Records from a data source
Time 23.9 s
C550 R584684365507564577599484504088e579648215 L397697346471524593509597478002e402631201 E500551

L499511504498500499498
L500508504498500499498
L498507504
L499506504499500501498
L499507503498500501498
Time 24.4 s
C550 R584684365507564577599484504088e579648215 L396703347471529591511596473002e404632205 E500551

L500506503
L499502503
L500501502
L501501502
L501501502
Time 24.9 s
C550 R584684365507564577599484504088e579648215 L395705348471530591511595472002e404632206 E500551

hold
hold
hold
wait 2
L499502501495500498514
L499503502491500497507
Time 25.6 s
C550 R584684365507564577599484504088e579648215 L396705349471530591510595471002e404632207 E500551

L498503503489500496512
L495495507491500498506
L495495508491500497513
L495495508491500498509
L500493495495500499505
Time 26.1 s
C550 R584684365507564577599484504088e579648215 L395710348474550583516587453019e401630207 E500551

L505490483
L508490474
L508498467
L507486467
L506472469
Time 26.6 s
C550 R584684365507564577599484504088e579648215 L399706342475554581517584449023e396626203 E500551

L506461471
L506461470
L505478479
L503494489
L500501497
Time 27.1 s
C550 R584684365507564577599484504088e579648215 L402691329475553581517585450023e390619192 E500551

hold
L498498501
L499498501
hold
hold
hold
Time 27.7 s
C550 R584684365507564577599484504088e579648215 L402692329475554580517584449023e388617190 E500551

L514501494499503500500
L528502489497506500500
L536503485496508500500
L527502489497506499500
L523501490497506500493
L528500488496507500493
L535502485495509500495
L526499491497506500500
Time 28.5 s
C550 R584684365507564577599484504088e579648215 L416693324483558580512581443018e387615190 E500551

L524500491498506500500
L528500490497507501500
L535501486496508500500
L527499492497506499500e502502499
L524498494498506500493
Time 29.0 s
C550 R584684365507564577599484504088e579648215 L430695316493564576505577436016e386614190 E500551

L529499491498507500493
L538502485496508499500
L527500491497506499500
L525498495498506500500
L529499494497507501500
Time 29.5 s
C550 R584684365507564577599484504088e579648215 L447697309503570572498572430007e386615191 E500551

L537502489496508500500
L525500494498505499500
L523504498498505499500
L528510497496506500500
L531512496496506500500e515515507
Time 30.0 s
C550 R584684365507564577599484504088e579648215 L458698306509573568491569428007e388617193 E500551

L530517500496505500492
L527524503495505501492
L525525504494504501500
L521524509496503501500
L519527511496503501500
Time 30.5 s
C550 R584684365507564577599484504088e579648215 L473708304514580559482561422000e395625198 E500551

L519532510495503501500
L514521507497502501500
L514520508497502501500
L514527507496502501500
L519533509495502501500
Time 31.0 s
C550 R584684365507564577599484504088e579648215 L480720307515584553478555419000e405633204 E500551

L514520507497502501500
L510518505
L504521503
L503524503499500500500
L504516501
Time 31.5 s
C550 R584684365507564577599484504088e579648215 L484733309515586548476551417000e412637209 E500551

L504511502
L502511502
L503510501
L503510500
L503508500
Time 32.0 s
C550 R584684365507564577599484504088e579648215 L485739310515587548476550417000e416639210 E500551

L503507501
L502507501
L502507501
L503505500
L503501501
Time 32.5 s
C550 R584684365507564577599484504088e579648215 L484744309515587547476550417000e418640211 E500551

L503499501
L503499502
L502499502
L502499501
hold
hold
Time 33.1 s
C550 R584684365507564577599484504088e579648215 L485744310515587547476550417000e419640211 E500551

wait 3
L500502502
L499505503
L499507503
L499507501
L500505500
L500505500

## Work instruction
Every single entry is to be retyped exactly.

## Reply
Time 23.9 s
C550 R584684365507564577599484504088e579648215 L397697346471524593509597478002e402631201 E500551

L499511504498500499498
L500508504498500499498
L498507504
L499506504499500501498
L499507503498500501498
Time 24.4 s
C550 R584684365507564577599484504088e579648215 L396703347471529591511596473002e404632205 E500551

L500506503
L499502503
L500501502
L501501502
L501501502
Time 24.9 s
C550 R584684365507564577599484504088e579648215 L395705348471530591511595472002e404632206 E500551

hold
hold
hold
wait 2
L499502501495500498514
L499503502491500497507
Time 25.6 s
C550 R584684365507564577599484504088e579648215 L396705349471530591510595471002e404632207 E500551

L498503503489500496512
L495495507491500498506
L495495508491500497513
L495495508491500498509
L500493495495500499505
Time 26.1 s
C550 R584684365507564577599484504088e579648215 L395710348474550583516587453019e401630207 E500551

L505490483
L508490474
L508498467
L507486467
L506472469
Time 26.6 s
C550 R584684365507564577599484504088e579648215 L399706342475554581517584449023e396626203 E500551

L506461471
L506461470
L505478479
L503494489
L500501497
Time 27.1 s
C550 R584684365507564577599484504088e579648215 L402691329475553581517585450023e390619192 E500551

hold
L498498501
L499498501
hold
hold
hold
Time 27.7 s
C550 R584684365507564577599484504088e579648215 L402692329475554580517584449023e388617190 E500551

L514501494499503500500
L528502489497506500500
L536503485496508500500
L527502489497506499500
L523501490497506500493
L528500488496507500493
L535502485495509500495
L526499491497506500500
Time 28.5 s
C550 R584684365507564577599484504088e579648215 L416693324483558580512581443018e387615190 E500551

L524500491498506500500
L528500490497507501500
L535501486496508500500
L527499492497506499500e502502499
L524498494498506500493
Time 29.0 s
C550 R584684365507564577599484504088e579648215 L430695316493564576505577436016e386614190 E500551

L529499491498507500493
L538502485496508499500
L527500491497506499500
L525498495498506500500
L529499494497507501500
Time 29.5 s
C550 R584684365507564577599484504088e579648215 L447697309503570572498572430007e386615191 E500551

L537502489496508500500
L525500494498505499500
L523504498498505499500
L528510497496506500500
L531512496496506500500e515515507
Time 30.0 s
C550 R584684365507564577599484504088e579648215 L458698306509573568491569428007e388617193 E500551

L530517500496505500492
L527524503495505501492
L525525504494504501500
L521524509496503501500
L519527511496503501500
Time 30.5 s
C550 R584684365507564577599484504088e579648215 L473708304514580559482561422000e395625198 E500551

L519532510495503501500
L514521507497502501500
L514520508497502501500
L514527507496502501500
L519533509495502501500
Time 31.0 s
C550 R584684365507564577599484504088e579648215 L480720307515584553478555419000e405633204 E500551

L514520507497502501500
L510518505
L504521503
L503524503499500500500
L504516501
Time 31.5 s
C550 R584684365507564577599484504088e579648215 L484733309515586548476551417000e412637209 E500551

L504511502
L502511502
L503510501
L503510500
L503508500
Time 32.0 s
C550 R584684365507564577599484504088e579648215 L485739310515587548476550417000e416639210 E500551

L503507501
L502507501
L502507501
L503505500
L503501501
Time 32.5 s
C550 R584684365507564577599484504088e579648215 L484744309515587547476550417000e418640211 E500551

L503499501
L503499502
L502499502
L502499501
hold
hold
Time 33.1 s
C550 R584684365507564577599484504088e579648215 L485744310515587547476550417000e419640211 E500551

wait 3
L500502502
L499505503
L499507503
L499507501
L500505500
L500505500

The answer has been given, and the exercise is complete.